Lila York, the choreographer, was taken by the timelessness of the story. “Even though it was written in the mid-’80s, it is so timely right now,” she says.
The novel is about a futuristic United States, called the “Republic of Gilead,” where women’s rights no longer exist. The totalitarian government took power in a coup d’état and rule in a Big Brother-like fashion.
York explains the moment that the lead character loses her whole life overnight caught her attention.
“It had such a ring of truth, specifically that moment, that instantaneous ripping away of the rights of women. The shock of it stayed with me for a very long time and so I’ve always really wanted to work on this material.”
When it came to adapting the book to dance, York found, it was possible to translate all the action in the story into movement.
But she also admits there were some difficulties.
“I felt conflicting pressures within me to be true to the novel and also at the same time, my intention was not to terrify audiences – so I felt that I was treading a line as it is a very, very scary novel.”
She said she know there would be children in the audience.
“I wanted it to be abstracted enough that they could bring their children to it without it feeling too upsetting for them.”
Other challenging elements, according to York, were the inner thoughts of Offred, one of the protagonists in the novel.
York got some help from Atwood.
Jane Puchniak, public relations coordinator for Royal Winnipeg Ballet, says that York was in contact with the author during the creative process through email, but the ballet adaptation was entirely the creation of the choreographer.
The Handmaid’s Tale is not Atwood’s first novel to be artistically adapted, but it is the first to be danced. In 2004, the famous story was also made into an opera by the Canadian Opera Company.
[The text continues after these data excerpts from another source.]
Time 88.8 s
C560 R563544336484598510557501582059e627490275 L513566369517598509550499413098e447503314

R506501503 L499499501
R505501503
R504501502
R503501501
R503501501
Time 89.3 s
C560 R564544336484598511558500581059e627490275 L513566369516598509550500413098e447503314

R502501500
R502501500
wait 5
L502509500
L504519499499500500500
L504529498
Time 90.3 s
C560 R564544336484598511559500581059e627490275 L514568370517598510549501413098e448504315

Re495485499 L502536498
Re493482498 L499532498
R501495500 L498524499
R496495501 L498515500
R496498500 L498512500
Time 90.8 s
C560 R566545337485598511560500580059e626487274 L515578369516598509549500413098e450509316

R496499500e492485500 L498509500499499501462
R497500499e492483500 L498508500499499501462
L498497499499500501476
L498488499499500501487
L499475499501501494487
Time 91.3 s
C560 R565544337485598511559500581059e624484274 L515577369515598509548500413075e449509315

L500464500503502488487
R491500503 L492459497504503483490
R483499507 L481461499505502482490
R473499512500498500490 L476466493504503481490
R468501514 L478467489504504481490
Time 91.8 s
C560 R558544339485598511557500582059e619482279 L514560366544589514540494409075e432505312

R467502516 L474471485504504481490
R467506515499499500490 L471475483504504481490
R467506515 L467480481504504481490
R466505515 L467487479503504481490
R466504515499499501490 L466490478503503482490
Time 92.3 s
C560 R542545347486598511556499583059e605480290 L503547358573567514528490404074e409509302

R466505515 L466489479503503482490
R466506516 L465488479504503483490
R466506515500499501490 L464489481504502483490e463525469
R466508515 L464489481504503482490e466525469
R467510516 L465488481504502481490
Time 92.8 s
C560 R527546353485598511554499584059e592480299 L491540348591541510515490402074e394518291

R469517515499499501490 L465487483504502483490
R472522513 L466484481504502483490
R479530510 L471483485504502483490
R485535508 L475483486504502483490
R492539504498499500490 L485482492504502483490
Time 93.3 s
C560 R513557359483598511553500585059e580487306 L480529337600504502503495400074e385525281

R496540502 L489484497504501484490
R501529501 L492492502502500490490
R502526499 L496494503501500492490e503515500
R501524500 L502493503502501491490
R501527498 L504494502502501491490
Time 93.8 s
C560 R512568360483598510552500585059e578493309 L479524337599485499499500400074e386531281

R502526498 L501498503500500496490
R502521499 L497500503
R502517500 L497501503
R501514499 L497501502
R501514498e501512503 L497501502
In 2007, the NAC collaborated with Britain’s Royal Shakespeare Company to present the play, The Penelopiad
Norma Sue Fisher-Stitt, a professor at York University’s dance department, says it’s common for ballets to be inspired by literature. She gives the example of Shakespeare’s Romeo and Juliet and the Grimm Brothers’ Cinderella.
She explains that dance is a great way to tell emotional stories because “you certainly can get an immediate feel for the emotions that underline the relationships and see that in a very physical form.”
Cathy Levy, the NAC’s executive director of dance, writes in the official house program for the show that York’s adaptation is “fascinating” and “bold.”